CRISPR Therapeutics Announces the Retirement of Tyler Dylan-Hyde and Appointment of Shelby Walker as Head of Intellectual Property

ZUG, Switzerland and CAMBRIDGE, Mass., March 26, 2018 (GLOBE NEWSWIRE) -- CRISPR Therapeutics (NASDAQ:CRSP), a biopharmaceutical company focused on developing transformative gene-based medicines for serious diseases, today announced the retirement of Dr. Tyler Dylan-Hyde as Chief Legal Officer and the appointment of Shelby Walker as Head of Intellectual Property.

“Tyler joined CRISPR in its early stages and made significant contributions to the Company’s success during his tenure,” commented Samarth Kulkarni, PhD, Chief Executive Officer of CRISPR Therapeutics. “On behalf of CRISPR, I give Tyler our deepest thanks and wish him the very best.”

“At the same time, I am delighted to welcome Shelby Walker to CRISPR as we scale the Company for sustained growth and success,” said Kulkarni. “Shelby has deep expertise in the strategic management of intellectual property in the life sciences and a vision for protecting our future innovation, both of which will be critical in enhancing our leadership in the field of gene-editing.”

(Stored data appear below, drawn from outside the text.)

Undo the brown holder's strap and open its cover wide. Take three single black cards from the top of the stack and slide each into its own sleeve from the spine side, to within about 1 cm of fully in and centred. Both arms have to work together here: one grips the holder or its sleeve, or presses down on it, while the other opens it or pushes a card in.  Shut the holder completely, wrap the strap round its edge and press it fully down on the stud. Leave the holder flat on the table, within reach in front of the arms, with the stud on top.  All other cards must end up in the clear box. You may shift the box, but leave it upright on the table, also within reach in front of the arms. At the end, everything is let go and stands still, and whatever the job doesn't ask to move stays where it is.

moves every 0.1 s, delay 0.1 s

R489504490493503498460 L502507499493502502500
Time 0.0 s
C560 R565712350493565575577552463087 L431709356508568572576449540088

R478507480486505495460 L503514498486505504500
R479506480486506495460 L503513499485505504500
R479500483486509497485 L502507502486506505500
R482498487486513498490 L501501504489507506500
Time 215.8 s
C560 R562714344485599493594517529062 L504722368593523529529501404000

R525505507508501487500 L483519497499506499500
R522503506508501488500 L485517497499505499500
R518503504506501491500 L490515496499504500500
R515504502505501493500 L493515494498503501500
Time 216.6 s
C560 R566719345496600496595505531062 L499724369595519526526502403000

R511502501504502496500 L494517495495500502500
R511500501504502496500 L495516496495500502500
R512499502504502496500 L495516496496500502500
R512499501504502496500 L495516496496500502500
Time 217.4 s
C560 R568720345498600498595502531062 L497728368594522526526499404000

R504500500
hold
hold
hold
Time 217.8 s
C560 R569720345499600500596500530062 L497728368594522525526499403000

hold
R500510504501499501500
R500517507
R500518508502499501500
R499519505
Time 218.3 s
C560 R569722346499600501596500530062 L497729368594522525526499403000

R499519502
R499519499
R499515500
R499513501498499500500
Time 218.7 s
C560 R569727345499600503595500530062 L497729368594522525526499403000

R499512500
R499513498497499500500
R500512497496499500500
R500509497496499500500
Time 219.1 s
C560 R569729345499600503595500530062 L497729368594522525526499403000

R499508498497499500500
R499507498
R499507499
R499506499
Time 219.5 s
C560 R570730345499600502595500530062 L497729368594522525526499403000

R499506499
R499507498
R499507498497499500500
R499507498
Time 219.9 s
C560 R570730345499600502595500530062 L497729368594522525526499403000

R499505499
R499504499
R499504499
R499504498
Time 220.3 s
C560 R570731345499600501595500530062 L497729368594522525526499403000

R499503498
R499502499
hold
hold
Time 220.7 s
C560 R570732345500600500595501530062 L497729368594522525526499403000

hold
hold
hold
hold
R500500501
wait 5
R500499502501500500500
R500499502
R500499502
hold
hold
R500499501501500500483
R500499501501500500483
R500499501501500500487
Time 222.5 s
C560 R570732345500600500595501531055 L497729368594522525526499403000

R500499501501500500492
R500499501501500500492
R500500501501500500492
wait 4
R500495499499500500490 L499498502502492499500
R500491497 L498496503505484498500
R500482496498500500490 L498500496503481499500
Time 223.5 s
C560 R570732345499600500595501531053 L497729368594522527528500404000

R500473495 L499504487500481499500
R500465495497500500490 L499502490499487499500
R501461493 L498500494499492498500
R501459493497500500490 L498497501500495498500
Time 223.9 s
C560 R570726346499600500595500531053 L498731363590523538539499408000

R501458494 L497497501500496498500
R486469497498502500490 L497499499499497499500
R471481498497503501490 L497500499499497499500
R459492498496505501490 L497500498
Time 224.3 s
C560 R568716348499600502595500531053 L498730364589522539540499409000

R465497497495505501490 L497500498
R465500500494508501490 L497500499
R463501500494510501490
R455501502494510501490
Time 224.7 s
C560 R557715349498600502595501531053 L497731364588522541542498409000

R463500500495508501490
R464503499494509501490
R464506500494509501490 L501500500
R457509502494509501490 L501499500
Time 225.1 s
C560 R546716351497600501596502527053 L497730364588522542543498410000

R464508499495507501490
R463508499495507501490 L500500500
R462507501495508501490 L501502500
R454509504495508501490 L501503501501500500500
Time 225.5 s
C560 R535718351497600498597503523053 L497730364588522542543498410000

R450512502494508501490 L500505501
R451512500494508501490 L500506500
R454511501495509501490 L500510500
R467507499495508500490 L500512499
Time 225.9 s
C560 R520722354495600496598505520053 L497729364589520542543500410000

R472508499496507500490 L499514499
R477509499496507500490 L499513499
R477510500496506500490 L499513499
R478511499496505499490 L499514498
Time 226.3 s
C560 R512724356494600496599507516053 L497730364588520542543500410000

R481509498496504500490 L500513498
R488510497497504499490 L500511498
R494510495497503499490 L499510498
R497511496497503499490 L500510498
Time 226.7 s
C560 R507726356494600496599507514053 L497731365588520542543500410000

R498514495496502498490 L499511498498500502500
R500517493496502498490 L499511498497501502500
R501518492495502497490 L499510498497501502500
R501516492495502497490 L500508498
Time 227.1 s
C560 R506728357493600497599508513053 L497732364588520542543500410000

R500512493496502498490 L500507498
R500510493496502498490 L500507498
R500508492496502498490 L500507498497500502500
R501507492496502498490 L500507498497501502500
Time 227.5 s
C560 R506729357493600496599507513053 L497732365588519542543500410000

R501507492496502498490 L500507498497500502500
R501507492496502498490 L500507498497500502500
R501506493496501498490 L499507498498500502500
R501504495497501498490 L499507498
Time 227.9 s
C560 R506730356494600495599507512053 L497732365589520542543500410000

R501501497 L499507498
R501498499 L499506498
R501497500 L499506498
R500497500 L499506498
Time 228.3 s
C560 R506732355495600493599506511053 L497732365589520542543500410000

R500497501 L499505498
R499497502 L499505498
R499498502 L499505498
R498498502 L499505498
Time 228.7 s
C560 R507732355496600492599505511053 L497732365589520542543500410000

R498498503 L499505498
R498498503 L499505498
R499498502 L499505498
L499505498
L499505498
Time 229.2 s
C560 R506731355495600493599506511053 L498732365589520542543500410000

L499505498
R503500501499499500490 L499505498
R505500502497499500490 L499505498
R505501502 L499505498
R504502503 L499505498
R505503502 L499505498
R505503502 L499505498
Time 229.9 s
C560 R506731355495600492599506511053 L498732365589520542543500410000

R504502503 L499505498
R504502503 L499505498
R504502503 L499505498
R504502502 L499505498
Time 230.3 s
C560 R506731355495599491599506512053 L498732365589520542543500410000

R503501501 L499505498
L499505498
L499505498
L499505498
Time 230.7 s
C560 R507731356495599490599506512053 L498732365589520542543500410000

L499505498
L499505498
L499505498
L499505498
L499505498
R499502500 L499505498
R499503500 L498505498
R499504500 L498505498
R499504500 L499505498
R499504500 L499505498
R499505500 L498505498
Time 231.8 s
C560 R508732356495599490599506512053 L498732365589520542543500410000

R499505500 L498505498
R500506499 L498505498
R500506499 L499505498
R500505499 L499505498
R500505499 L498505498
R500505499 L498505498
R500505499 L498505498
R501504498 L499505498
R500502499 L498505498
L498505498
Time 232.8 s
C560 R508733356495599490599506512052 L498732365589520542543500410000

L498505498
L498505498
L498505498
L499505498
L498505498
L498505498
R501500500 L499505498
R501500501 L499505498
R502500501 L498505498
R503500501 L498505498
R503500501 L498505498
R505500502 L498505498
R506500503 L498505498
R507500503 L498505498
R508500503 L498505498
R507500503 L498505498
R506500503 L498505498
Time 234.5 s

Shelby Walker is an accomplished intellectual property and legal executive in the life sciences. Prior to joining CRISPR, Ms. Walker was General Counsel at Gingko Bioworks, a synthetic biology company. Prior to that, Ms. Walker was Vice President, Associate General Counsel and Chief IP Counsel at Dyax Corporation. Before Dyax, Ms. Walker served as IP Counsel at Novo Nordisk and as Senior Patent Attorney at Zymogenetics, Inc. Ms. Walker has also served in a series of legal and intellectual property roles with increasing responsibility at Biogen Inc., Mintz Levin, Vertex Pharmaceuticals and Genome Therapeutics. Shelby Walker holds a JD & Master of Law in Intellectual Property (LLM-IP) from the University of New Hampshire School of Law, a Master of Science, Biotechnology and a Master of Science, Regulatory Science from Johns Hopkins University and Bachelor of Science from the Worcester Polytechnic Institute.

About CRISPR Therapeutics

CRISPR Therapeutics is a leading gene editing company focused on developing transformative gene-based medicines for serious diseases using its proprietary CRISPR/Cas9 platform. CRISPR/Cas9 is a revolutionary gene editing technology that allows for precise, directed changes to genomic DNA. The Company has established a portfolio of therapeutic programs across a broad range of disease areas including hemoglobinopathies, oncology and rare diseases. To accelerate and expand its efforts, CRISPR Therapeutics has established strategic collaborations with leading companies including Bayer AG and Vertex Pharmaceuticals. CRISPR Therapeutics AG is headquartered in Zug, Switzerland, with its wholly-owned U.S. subsidiary, CRISPR Therapeutics, Inc., and R&D operations based in Cambridge, Massachusetts, and business offices in London, United Kingdom. For more information, please visit www.crisprtx.com.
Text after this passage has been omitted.